The lawsuit also asks for a jury trial and includes the following requests for “relief”:

  • Permanently block Leach, Scicchitano, Vets First Choice (identified as “Direct Vet Marketing Inc.” in the lawsuit) “and all parties in active concert or participation with them from using or disclosing any of IDEXX’s confidential and/or proprietary information.”
  • Block Leach and Scicchitano from “employment or activity competitive with IDEXX on Vets First Choice’s behalf.”
  • Order the return of all IDEXX originals and copies of files that contain confidential and proprietary information.
  • Award monetary and punitive damages, require payment of IDEXX’s legal fees and “award IDEXX such further relief as the court seems necessary and just.”

'Tough competition'

Mainebiz spoke with a representative of Vets First Choice this morning seeking comment and was told the request would be relayed to CEO Benjamin Shaw and/or the company’s attorney.

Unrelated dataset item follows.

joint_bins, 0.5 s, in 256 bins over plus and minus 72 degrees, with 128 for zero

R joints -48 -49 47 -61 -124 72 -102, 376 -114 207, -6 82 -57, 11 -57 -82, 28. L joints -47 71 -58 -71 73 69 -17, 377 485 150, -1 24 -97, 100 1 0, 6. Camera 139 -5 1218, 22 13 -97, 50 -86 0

No return call had been made when this story first went online.

The Bangor Daily News, which broke the story Monday afternoon, reported that Vets First Choice and the other two defendants had not answered the complaint as of Monday afternoon. 

An IDEXX spokesman told the BDN in an email, “We safeguard our valuable intellectual property, and take action when we have strong reason to suspect it has or will be misused. We look forward to resolving this matter.”

An Aug. 1 report in the online digital newspaper Fairfield Current cited a recent Zacks Investment Research analysis of IDEXX that highlights the competitive challenge it faces from Vets First Choice as a result of the pending merger with Henry Schein Inc.’s spinoff animal health business.

The newspaper reported Zacks’ conclusion that “over the past three months, IDEXX has been outperforming its industry” but noted the investment research company’s caveat: “On the flip side, the news of Henry Schein’s decision to spin out its animal health business raises concern. This wing will merge with IDEXX’ peer Vet First Choice giving the company a tough competition.”